V. A MOVEMENT, NOT A MOMENT
Me Too started as a social movement. That means long-term, dedicated, and organized. It went viral in a moment, but it will be sustained by those who built it up brick by brick. “Because the moment happened so quickly, we are in a place where we have to scale up a lot of the work that we were doing,” Tarana says. “We have a way, way, way bigger audience than we’ve had in the past. And so, the first thing we’re doing is we’re building a virtual community. There’s not a place that exists right now online that survivors can come to to find solace. I think of it as sort of a la carte. Craft your own journey. I don’t wanna ever tell somebody this is how you heal. But I want to make as many resources available so that people can cherry pick what they need.” The website is called metoomvmt.org and and is currently in the process of development. It will be membership based, but you won’t have to be a member to use resources.
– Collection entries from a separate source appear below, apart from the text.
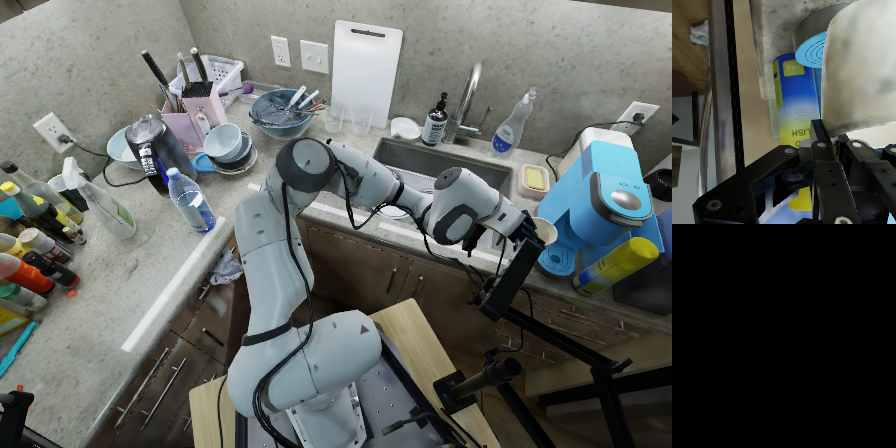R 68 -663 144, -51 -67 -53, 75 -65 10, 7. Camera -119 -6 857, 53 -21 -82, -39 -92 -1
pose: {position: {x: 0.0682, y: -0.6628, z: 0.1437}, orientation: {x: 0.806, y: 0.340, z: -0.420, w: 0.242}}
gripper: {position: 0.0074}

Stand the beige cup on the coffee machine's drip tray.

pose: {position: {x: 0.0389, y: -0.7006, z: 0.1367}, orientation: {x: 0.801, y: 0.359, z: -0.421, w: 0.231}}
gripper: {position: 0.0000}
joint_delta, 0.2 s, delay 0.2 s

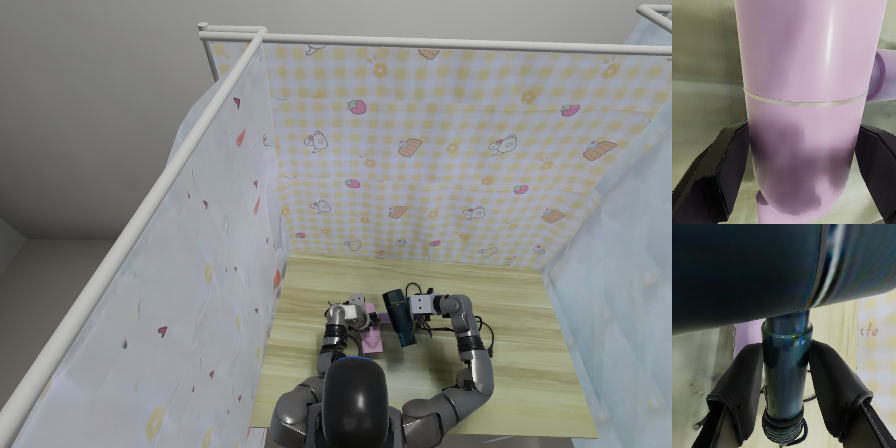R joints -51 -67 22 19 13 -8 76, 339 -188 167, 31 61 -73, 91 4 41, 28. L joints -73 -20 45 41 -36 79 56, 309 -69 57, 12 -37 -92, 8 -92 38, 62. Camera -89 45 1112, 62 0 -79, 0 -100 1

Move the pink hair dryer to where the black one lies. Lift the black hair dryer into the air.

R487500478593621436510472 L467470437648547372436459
Me Too is also expanding its offline organizing. They will be offering training and certification for survivors and allies and advocates. The only way to truly scale up the grassroots work of Me Too is train more organizers and policy makers to do on-the-ground work in their own towns and cities. Tarana is a remarkable advocate, organizer, and facilitator, but she can’t be the pillar of every community. Nor does she want to be. The goal of Me Too is to have survivors and allies in their communities interrupting sexual violence at the roots. “I’m out here looking for resources so we can build this thing that never existed. I know we are capable,” Tarana insists. “I know it is possible. When we have the resources, we’ll be able to do it.”